Un bilan parfois décevant

Nous n’avons pas de chiffres pour le nombre de classes ou d’établissements ayant entretenu une correspondance avec des élèves d’un pays africain mais ces correspondances semblent en diminution ces dernières années. Elles s’arrêtent souvent et par lassitude des partenaires.

Une explication tient aux difficultés matérielles des écoles africaines : manque d’outils pour réaliser des dossiers ( papier, appareils de photos…), acheminement coûteux du courrier, absence de projecteurs ou de magnétoscope pour regarder les documents envoyés par les jeunes français…La plupart des établissements, ici, qui veulent correspondre, sont obligés de fournir de l’argent et du matériel.

Il existe aussi des décalages multiples entre correspondants français et correspondants africains.

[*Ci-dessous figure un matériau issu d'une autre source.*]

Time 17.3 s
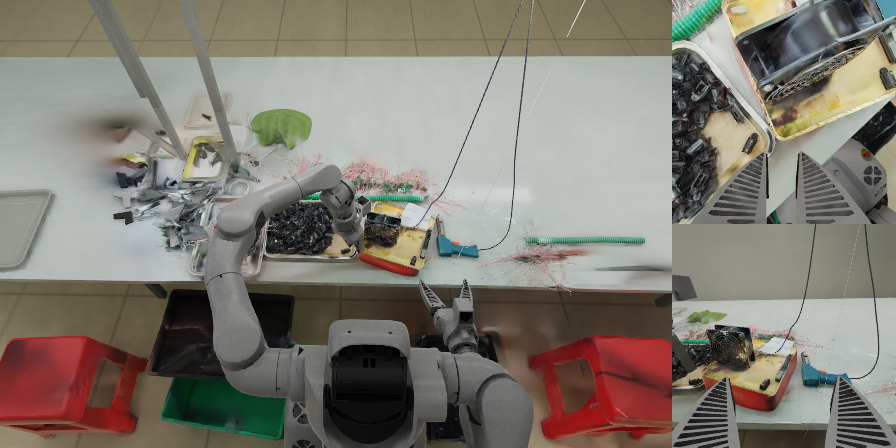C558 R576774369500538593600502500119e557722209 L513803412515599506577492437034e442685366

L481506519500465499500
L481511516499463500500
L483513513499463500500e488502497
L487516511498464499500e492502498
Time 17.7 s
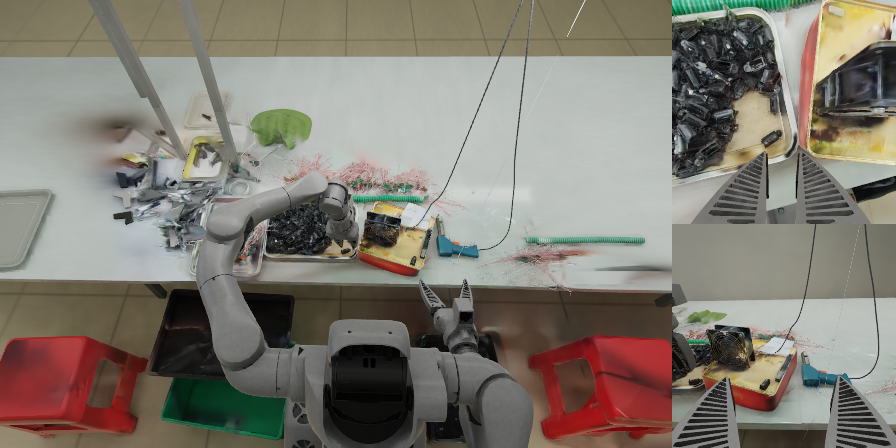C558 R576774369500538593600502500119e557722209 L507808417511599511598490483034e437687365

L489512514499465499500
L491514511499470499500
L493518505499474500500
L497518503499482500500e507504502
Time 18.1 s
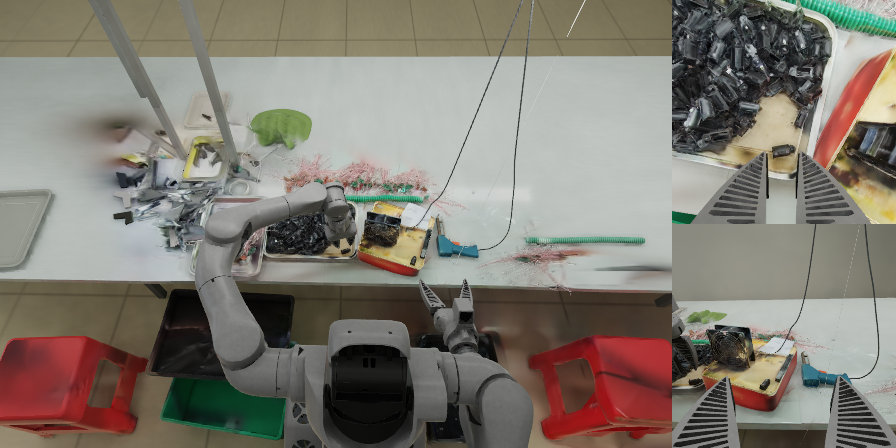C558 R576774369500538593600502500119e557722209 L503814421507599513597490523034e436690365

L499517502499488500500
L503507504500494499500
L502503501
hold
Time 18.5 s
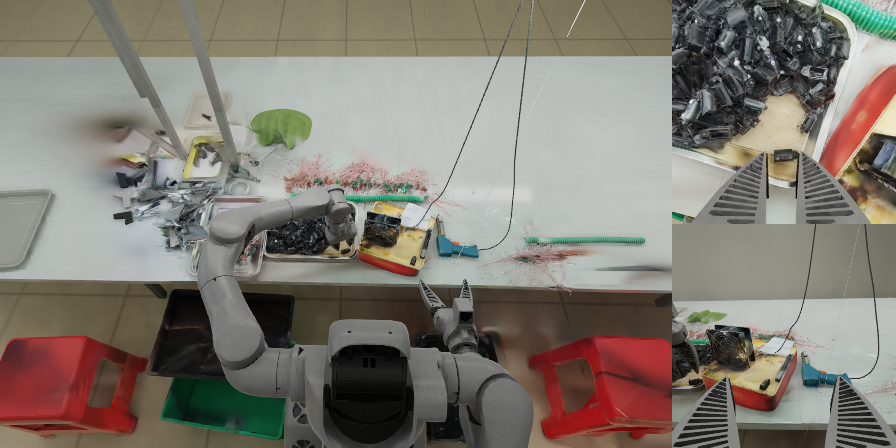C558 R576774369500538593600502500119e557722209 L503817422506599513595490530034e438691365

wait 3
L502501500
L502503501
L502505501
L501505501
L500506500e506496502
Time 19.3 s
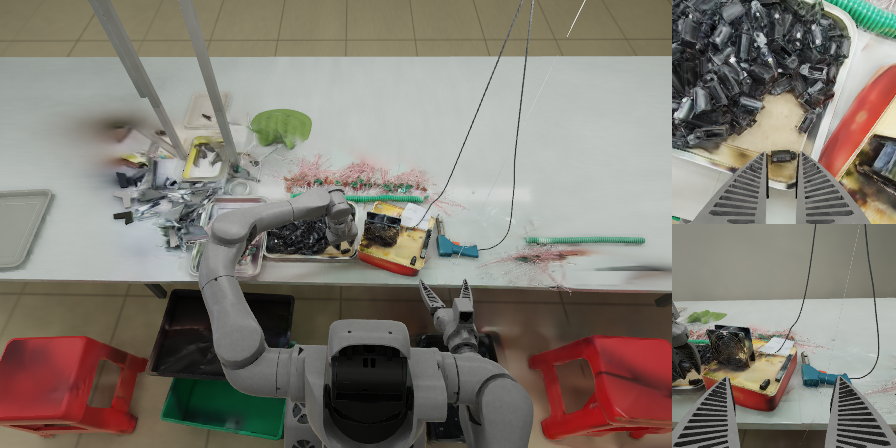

En Afrique Noire, les jeunes qui jusqu’à ces dernières années, étaient souvent scolarisés plus tard, au même niveau de classes, sont plus âgés dans l’ensemble. Même s’il est utilisé couramment dans les écoles, le français ( ou l’anglais ) n’est pas la langue maternelle des enfants, au sud du Sahara. Dans la partie nord de l’Afrique, l’enseignement est en arabe. Cela peut ouvrir la porte à des difficultés de compréhension. Les différences des situations économiques et sociales et des mentalités sont aussi un obstacle. Certains traits des civilisations africaines et certaines pratiques déroutent les élèves français. En outre, même s’ils souhaitent présenter un tableau objectif de leur société urbanisée avec ses points positifs et négatifs, la description qu’ils en font, en donne le plus souvent une vision idyllique aux jeunes africains et risque de les conforter dans l’idée d’un modèle à copier. Certains élèves africains ont même honte de leur culture et en parlent le moins possible dans la correspondance.

Les relations peuvent aller aussi au delà de la correspondance : il est assez fréquent qu’elles débouchent sur l’équipement de l’école africaine en matériel pédagogique ou fournitures scolaires. Mais cela pose alors le problème de l’égalité des partenaires. L’aide matérielle fausse les rapports. Quand l’un donne et l’autre reçoit, la correspondance ne s’inscrit plus dans un véritable échange. C’est la raison pour laquelle des enseignants excluent cette évolution. Le risque de dérapage est encore plus grand dans le cas d’une correspondance individuelle. Certains élèves africains écrivent à leurs correspondants essentiellement pour demander des « cadeaux ». Au mieux, ils suscitent la compassion et au pire, ils donnent une image dévalorisante des sociétés africaines, ce qui va à l’encontre des objectifs recherchés.